Pamela: Well, so the interesting thing is I need to take you back a step, actually, because it wasn’t just his discovery. It all started with a guy with an awesome name who’s been forgotten largely by history, whose name is Vesto Slipher. He was working at Lowell Observatory in Arizona, and he was a spectrometrist. He took images of galaxies that were not the type of pretty spiral or elliptical images that you see on astrophotography websites, but rather he took the light, put it through a thin slit, and I believe a prism, and spread that light out into a rainbow that he imaged, called a spectrum, and we’ve talked about those in other episodes, and when he looked at these spectrums, he was able to use Doppler shifting to measure the velocity of the galaxies, and the expectation was that the galaxies would have a random distribution of motions — that some would be moving towards us, some would be moving away from us, and what he found was the majority of the nearby galaxies, while there are a couple moving toward us like Andromeda, the majority of them are moving away, and that just completely blew his mind, and this was back in a time when we didn’t know galaxies were galaxies, we just called them spiral nebula. And this was like all kinds of confusing.

Fraser: I mentioned this, that I’ve got an old astronomy book that’s like from the 1920s and if you look through it, it has the Andromeda nebula, and it has these other nebulae, and it’s just so cool to see in fairly recent history that this was still their idea. Now one thing you mentioned the Doppler shifting, the red-shifting the blue-shifting…so what exactly was going on there with the light from these galaxies?

Pamela: So when an object is moving away from you, its light will get shifted toward the red. If it’s sound, the sound will get shifted to longer, deeper wavelength noises, so it will go from sounding like a trumpet to sounding like a tuba basically. We’re used to experiencing this with fire trucks. We hear them the pitch gets more high-pitched as it’s coming towards us, as it moves away, we hear this low-pitched noise. Well, light does the exact same thing, more or less, and so when we see galaxies moving away from us, light from specific spectra lines that we know the exact color they should be, it gets shifted, so if we were to use…like we use Gary Gonella’s h-alpha filter every virtual star parties on Sunday nights and we see these beautiful nebula. Well, these beautiful nebulae that show up so nicely through his h-alpha filter that only allows the light from that one transition from hydrogen to pass through, well, if those nebulae were moving away from us at great velocities, their light would be a completely different color, and they’d disappear from the images.
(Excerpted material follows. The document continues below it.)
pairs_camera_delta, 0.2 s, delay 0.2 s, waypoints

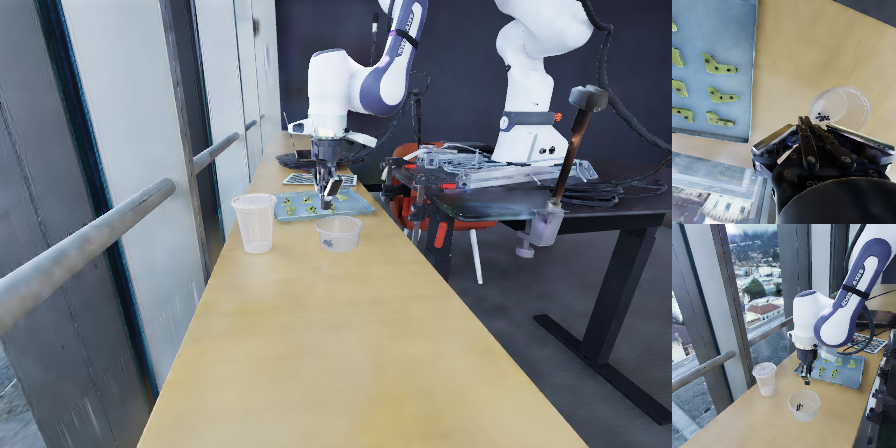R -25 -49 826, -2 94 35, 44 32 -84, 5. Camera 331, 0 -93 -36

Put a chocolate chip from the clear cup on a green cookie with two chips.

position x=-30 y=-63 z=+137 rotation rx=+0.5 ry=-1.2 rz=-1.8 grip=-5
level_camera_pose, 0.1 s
Fraser: And so is that one of the filters that astronomers use is to look at this at that wavelength?

Pamela: So what we actually do with galaxies is we don’t constrain ourselves to just one wavelength generally. First of all galaxies are kind of faint, doing that you’re not going to get very much light in, so what we do…and we also don’t know what velocity they’re at, so if you don’t know what velocity they’re at, using a narrow gun filter isn’t useful, so we take all the light and spread all the light out, and we’ll look at as much of the wavelength as our individual instrument allows. Some of the best instruments out there allow you to get all the way from infrared to low ultraviolet spread out in this continual spectrum where you can see dips created from magnesium, you can see dips created from the different hydrogen lines. We see all sorts of different things as we look at these galaxies – calcium lines… And we use all these different lines to figure out the shift created by the velocity of the galaxies.

Fraser: So Slipher, which is the best name ever I think, had sort of laid the groundwork for this next discovery by Hubble, right?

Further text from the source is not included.